As I was writing my last post about the book I just read " Same Kind of Different As Me"....I continued typing in that post but decided to make it a separate post......so I cut it out of the inital post and started this one.....this book was NOT on grieving the loss of a child but there was a pharse in the book that made me think about friendships in my own life and the way things change when life changes.....Maybe there is someone out there reading this that needs to know you are not walking the journey of grief alone.....sometimes there are people around you that you do not even know are wearing the same shoes and walking right beside you traveling the same road as you are.
One of the things Denver said in the book "Same Kind of Different As Me" really made me think.....he told Ron how he had heard some people "Catch & Release" when they fish......and he told him that if that was the kind of friendship he wanted that he did not want to be friends with him. That if he said he was his friend, he was his friend forever! How often do we "Catch & Release" our friends. I know that through all that we have been through in the past 2 1/2 (+) years so many of the dynamics of friendships have changed. There are several friendships that have not changed though..except for the fact our friendship has grown stronger....I realize those are not "Catch & Release" Friendships. We have also made new friends along this journey......people that would have probably never been placed in our lives had it not been for Kate's death..so I consider those friendships that God intended for us to have....and thank God for those friendships....the friends that have been where I am and understand this pain in my heart...and feel as though they will be life long friendships...and I pray those friendships continue to grow stronger and stronger as time goes by......God knows what we need...... Last night at the Early Angels Dessert I was just listening as some of the ladies shared the struggles they have faced through their loss/losses. One was talking about how the dynamics of friendships had changed....how they had gotten to the point of having to go out and make new friends.....I can so empathize with those ladies....knowing that at a time in life when you can barley even remember to get out of bed (and at times if someone did not make you, you would stay there forever) others are wondering why you are not doing what they want you to do.......why you are not giving 100% of yourself.....it is impossible when you are experiencing the grief that someone experiences after the loss of a child. I can tell you that the sadness one feels will never totally go away, and you may wonder how I can say that only being a little over 2 1/2 years down the road.....I am still sad Kate is not here and as I talk with others that are further down the road they will tell you that it never goes completely away.....those of us who have lost a child will forever be wearing the shoes of someone who has a baby or babies in heaven.

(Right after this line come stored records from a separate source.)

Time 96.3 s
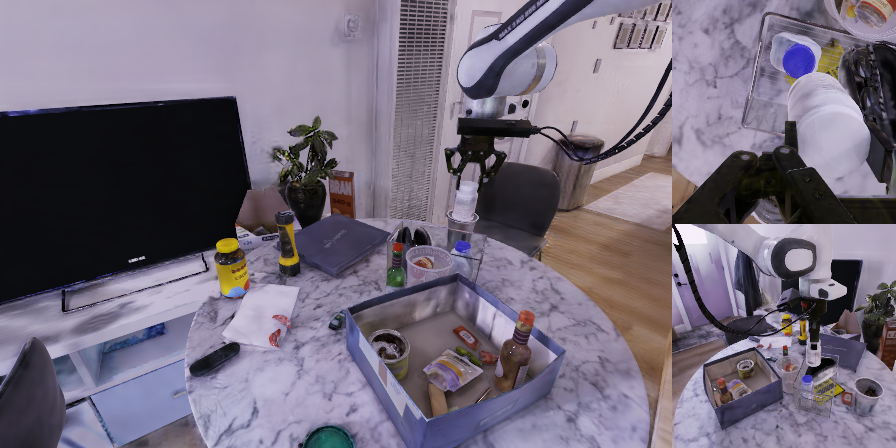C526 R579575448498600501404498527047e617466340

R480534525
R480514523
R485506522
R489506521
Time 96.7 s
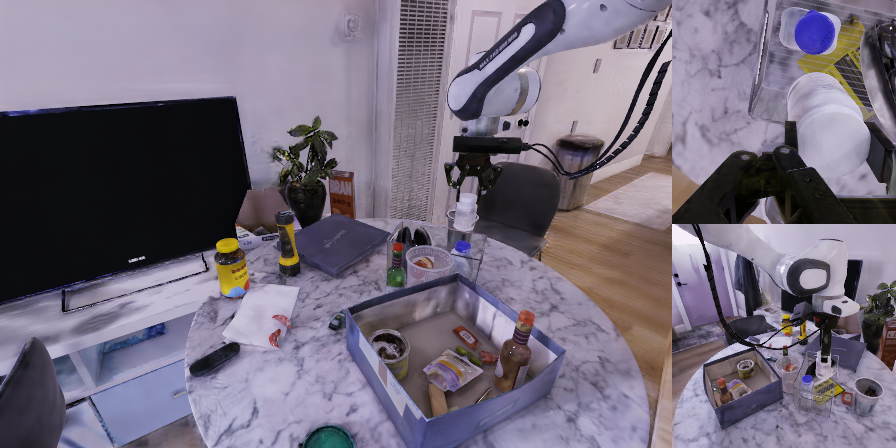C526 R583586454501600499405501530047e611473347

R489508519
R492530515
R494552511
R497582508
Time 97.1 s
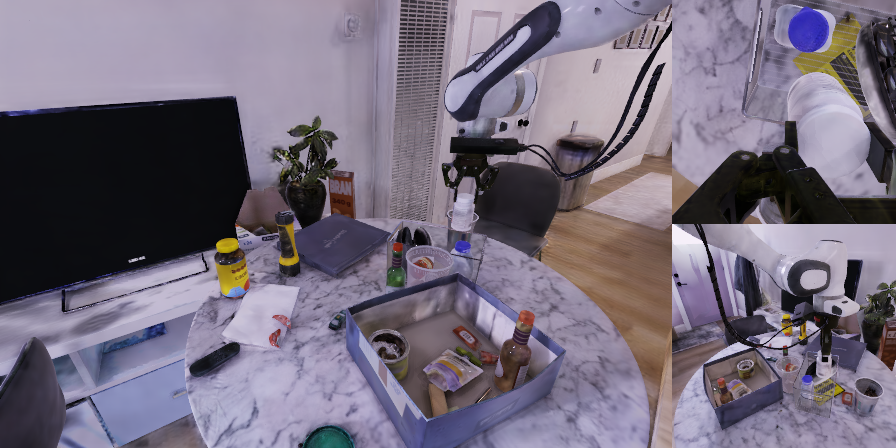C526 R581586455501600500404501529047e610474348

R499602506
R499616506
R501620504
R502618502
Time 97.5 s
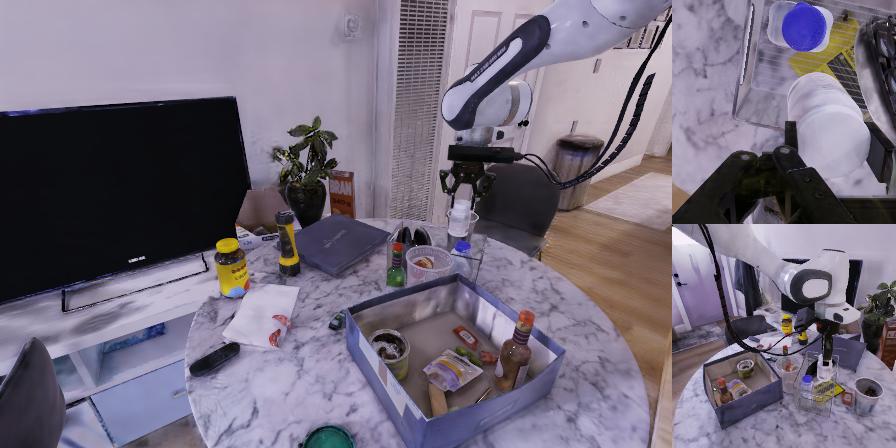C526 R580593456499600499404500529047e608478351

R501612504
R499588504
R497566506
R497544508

There are several scriptures that have become dear to me through my journey of grief.....scriptures that I still cling to and always will.....one of those scriptures would be
Jeremiah 29: 11-13.
(11)For I know the plans I have for you, declares the Lord, "plans to prosper you and not to harm you, plans to give you hope and a future. (12)Then you will call upon me and come and pray to me, and I will listen to you. (13)You will seek me and find me when you seek me with all of your heart. (14)I will be found by you," declares the Lord, and will bring you back from captivity.
So often I think we read verse 11 & 12 For I know the plans I have for you......and then anytime we have trials in our lives we pray for God's help.....

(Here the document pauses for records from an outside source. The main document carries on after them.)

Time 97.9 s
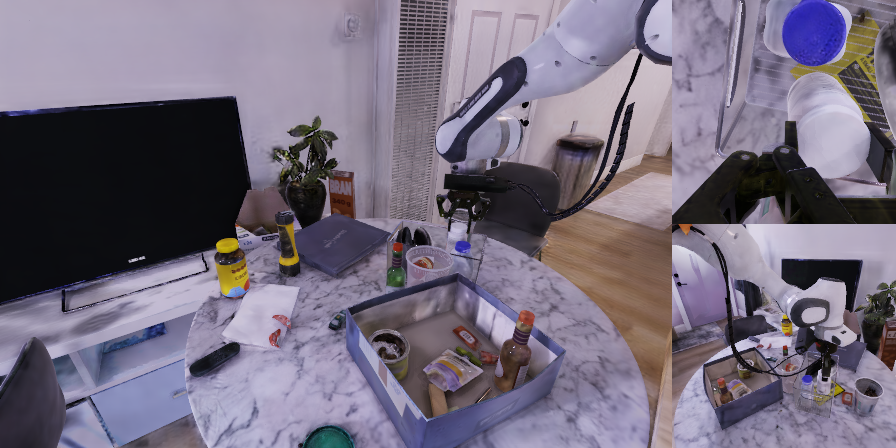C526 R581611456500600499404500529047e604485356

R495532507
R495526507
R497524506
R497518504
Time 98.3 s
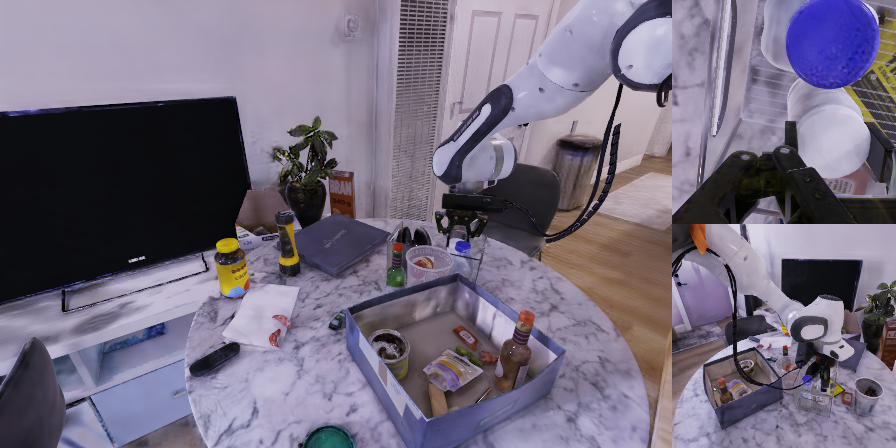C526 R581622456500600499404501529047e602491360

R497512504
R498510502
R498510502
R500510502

but what about verse 13...."You will seek me and find me when you seek me with all of your heart"......WOW.......how often we seek God during the bad times but when times turn back around and are good are we still seeking him.....my prayer is to seek him everyday...and verse 14 says I will be found by you...When we seek God with ALL of our hearts HE is going to help us in whatever way HE has planned...one thing we always have to remember, which is not an easy thing is HE has the blueprint of our life in front of Him, we do not..we just have to have faith and trust in God that it is all part of His plan.......the lyrics to a song written by Zach Neese that we sing at church go like this.....
The more I seek You
The more I find You
The more I find You
The more I love You
I wanna sit at Your feet
Drink from the cup in Your hand
Lay back against You and breathe
Feel Your heartbeat
This love is so deep
It’s more than I can stand
I melt in Your peace
It’s overwhelming
Lord, please let me seek you with all of my heart both in the good times and the bad time, when we are happy and when we are sad, when we are sick and when we are healthy, when we don't know what tomorrow holds and what we will do tomorrow and when we can't wait for tommorrow to arrive. Lord I pray that everyday I seek you with everything within me. In Jesus Name I Pray, Amen.